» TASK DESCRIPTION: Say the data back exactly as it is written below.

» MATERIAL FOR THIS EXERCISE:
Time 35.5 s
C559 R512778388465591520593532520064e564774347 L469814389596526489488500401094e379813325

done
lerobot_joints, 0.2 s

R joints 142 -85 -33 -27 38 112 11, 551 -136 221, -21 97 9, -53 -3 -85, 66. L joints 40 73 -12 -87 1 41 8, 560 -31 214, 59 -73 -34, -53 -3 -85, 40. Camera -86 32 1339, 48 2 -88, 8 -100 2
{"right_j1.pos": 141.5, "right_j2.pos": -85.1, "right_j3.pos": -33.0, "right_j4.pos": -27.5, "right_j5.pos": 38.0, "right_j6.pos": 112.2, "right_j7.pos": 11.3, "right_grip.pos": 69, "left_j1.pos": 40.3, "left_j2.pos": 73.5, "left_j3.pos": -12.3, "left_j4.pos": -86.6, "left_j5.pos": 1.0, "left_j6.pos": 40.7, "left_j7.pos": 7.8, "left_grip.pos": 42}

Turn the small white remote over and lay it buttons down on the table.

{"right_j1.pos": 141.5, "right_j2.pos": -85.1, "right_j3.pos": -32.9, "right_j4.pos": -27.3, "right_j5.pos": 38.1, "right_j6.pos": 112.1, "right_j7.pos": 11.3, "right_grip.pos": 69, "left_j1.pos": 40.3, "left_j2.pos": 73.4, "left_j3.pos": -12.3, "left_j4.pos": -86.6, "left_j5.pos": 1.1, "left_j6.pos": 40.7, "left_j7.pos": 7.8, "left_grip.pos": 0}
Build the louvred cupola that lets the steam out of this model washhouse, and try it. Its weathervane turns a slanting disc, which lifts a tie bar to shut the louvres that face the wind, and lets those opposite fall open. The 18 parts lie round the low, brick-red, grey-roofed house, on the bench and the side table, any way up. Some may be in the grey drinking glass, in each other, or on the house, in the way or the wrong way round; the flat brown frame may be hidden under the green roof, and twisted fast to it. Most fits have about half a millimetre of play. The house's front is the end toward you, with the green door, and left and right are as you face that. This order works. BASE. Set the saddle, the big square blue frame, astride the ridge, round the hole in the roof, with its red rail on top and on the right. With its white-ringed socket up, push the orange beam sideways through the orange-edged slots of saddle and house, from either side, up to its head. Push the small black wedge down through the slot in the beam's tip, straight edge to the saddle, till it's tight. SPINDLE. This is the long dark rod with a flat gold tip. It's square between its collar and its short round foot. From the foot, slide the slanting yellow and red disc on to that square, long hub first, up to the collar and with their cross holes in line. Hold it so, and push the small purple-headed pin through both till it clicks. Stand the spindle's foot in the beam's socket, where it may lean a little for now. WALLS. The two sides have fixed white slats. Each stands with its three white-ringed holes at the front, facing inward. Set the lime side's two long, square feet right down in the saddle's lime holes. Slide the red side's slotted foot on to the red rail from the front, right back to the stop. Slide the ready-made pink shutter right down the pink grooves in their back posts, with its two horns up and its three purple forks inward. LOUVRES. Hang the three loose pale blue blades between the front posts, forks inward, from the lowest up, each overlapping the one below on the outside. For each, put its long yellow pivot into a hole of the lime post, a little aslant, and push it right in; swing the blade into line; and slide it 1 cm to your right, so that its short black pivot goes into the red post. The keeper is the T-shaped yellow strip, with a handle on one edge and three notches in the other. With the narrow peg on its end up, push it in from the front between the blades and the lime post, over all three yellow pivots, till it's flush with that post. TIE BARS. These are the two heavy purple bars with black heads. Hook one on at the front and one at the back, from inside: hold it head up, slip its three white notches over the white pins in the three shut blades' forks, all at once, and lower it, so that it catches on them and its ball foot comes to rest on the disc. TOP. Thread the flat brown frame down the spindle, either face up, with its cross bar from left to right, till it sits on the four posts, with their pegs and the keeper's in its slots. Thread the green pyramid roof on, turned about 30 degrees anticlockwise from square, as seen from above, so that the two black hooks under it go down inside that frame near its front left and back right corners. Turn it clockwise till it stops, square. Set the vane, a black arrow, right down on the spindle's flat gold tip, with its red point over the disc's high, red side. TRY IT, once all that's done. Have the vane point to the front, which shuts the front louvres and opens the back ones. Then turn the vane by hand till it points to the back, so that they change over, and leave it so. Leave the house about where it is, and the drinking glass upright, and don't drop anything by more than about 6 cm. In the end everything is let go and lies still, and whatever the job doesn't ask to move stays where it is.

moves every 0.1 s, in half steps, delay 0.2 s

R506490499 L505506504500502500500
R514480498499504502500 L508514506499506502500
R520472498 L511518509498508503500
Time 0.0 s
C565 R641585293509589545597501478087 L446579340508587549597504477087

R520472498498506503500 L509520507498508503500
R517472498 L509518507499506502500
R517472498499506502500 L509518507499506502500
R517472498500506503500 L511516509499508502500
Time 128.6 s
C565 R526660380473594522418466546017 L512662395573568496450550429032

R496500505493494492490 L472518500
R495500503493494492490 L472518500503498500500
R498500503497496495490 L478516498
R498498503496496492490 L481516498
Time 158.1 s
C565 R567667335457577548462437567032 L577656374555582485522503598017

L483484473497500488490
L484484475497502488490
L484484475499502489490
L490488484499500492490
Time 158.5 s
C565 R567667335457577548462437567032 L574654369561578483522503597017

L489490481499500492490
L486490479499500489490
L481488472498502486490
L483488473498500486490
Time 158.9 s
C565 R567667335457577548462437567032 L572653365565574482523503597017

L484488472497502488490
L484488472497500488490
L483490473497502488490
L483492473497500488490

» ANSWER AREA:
Time 35.5 s
C559 R512778388465591520593532520064e564774347 L469814389596526489488500401094e379813325

done
lerobot_joints, 0.2 s

R joints 142 -85 -33 -27 38 112 11, 551 -136 221, -21 97 9, -53 -3 -85, 66. L joints 40 73 -12 -87 1 41 8, 560 -31 214, 59 -73 -34, -53 -3 -85, 40. Camera -86 32 1339, 48 2 -88, 8 -100 2
{"right_j1.pos": 141.5, "right_j2.pos": -85.1, "right_j3.pos": -33.0, "right_j4.pos": -27.5, "right_j5.pos": 38.0, "right_j6.pos": 112.2, "right_j7.pos": 11.3, "right_grip.pos": 69, "left_j1.pos": 40.3, "left_j2.pos": 73.5, "left_j3.pos": -12.3, "left_j4.pos": -86.6, "left_j5.pos": 1.0, "left_j6.pos": 40.7, "left_j7.pos": 7.8, "left_grip.pos": 42}

Turn the small white remote over and lay it buttons down on the table.

{"right_j1.pos": 141.5, "right_j2.pos": -85.1, "right_j3.pos": -32.9, "right_j4.pos": -27.3, "right_j5.pos": 38.1, "right_j6.pos": 112.1, "right_j7.pos": 11.3, "right_grip.pos": 69, "left_j1.pos": 40.3, "left_j2.pos": 73.4, "left_j3.pos": -12.3, "left_j4.pos": -86.6, "left_j5.pos": 1.1, "left_j6.pos": 40.7, "left_j7.pos": 7.8, "left_grip.pos": 0}
Build the louvred cupola that lets the steam out of this model washhouse, and try it. Its weathervane turns a slanting disc, which lifts a tie bar to shut the louvres that face the wind, and lets those opposite fall open. The 18 parts lie round the low, brick-red, grey-roofed house, on the bench and the side table, any way up. Some may be in the grey drinking glass, in each other, or on the house, in the way or the wrong way round; the flat brown frame may be hidden under the green roof, and twisted fast to it. Most fits have about half a millimetre of play. The house's front is the end toward you, with the green door, and left and right are as you face that. This order works. BASE. Set the saddle, the big square blue frame, astride the ridge, round the hole in the roof, with its red rail on top and on the right. With its white-ringed socket up, push the orange beam sideways through the orange-edged slots of saddle and house, from either side, up to its head. Push the small black wedge down through the slot in the beam's tip, straight edge to the saddle, till it's tight. SPINDLE. This is the long dark rod with a flat gold tip. It's square between its collar and its short round foot. From the foot, slide the slanting yellow and red disc on to that square, long hub first, up to the collar and with their cross holes in line. Hold it so, and push the small purple-headed pin through both till it clicks. Stand the spindle's foot in the beam's socket, where it may lean a little for now. WALLS. The two sides have fixed white slats. Each stands with its three white-ringed holes at the front, facing inward. Set the lime side's two long, square feet right down in the saddle's lime holes. Slide the red side's slotted foot on to the red rail from the front, right back to the stop. Slide the ready-made pink shutter right down the pink grooves in their back posts, with its two horns up and its three purple forks inward. LOUVRES. Hang the three loose pale blue blades between the front posts, forks inward, from the lowest up, each overlapping the one below on the outside. For each, put its long yellow pivot into a hole of the lime post, a little aslant, and push it right in; swing the blade into line; and slide it 1 cm to your right, so that its short black pivot goes into the red post. The keeper is the T-shaped yellow strip, with a handle on one edge and three notches in the other. With the narrow peg on its end up, push it in from the front between the blades and the lime post, over all three yellow pivots, till it's flush with that post. TIE BARS. These are the two heavy purple bars with black heads. Hook one on at the front and one at the back, from inside: hold it head up, slip its three white notches over the white pins in the three shut blades' forks, all at once, and lower it, so that it catches on them and its ball foot comes to rest on the disc. TOP. Thread the flat brown frame down the spindle, either face up, with its cross bar from left to right, till it sits on the four posts, with their pegs and the keeper's in its slots. Thread the green pyramid roof on, turned about 30 degrees anticlockwise from square, as seen from above, so that the two black hooks under it go down inside that frame near its front left and back right corners. Turn it clockwise till it stops, square. Set the vane, a black arrow, right down on the spindle's flat gold tip, with its red point over the disc's high, red side. TRY IT, once all that's done. Have the vane point to the front, which shuts the front louvres and opens the back ones. Then turn the vane by hand till it points to the back, so that they change over, and leave it so. Leave the house about where it is, and the drinking glass upright, and don't drop anything by more than about 6 cm. In the end everything is let go and lies still, and whatever the job doesn't ask to move stays where it is.

moves every 0.1 s, in half steps, delay 0.2 s

R506490499 L505506504500502500500
R514480498499504502500 L508514506499506502500
R520472498 L511518509498508503500
Time 0.0 s
C565 R641585293509589545597501478087 L446579340508587549597504477087

R520472498498506503500 L509520507498508503500
R517472498 L509518507499506502500
R517472498499506502500 L509518507499506502500
R517472498500506503500 L511516509499508502500
Time 128.6 s
C565 R526660380473594522418466546017 L512662395573568496450550429032

R496500505493494492490 L472518500
R495500503493494492490 L472518500503498500500
R498500503497496495490 L478516498
R498498503496496492490 L481516498
Time 158.1 s
C565 R567667335457577548462437567032 L577656374555582485522503598017

L483484473497500488490
L484484475497502488490
L484484475499502489490
L490488484499500492490
Time 158.5 s
C565 R567667335457577548462437567032 L574654369561578483522503597017

L489490481499500492490
L486490479499500489490
L481488472498502486490
L483488473498500486490
Time 158.9 s
C565 R567667335457577548462437567032 L572653365565574482523503597017

L484488472497502488490
L484488472497500488490
L483490473497502488490
L483492473497500488490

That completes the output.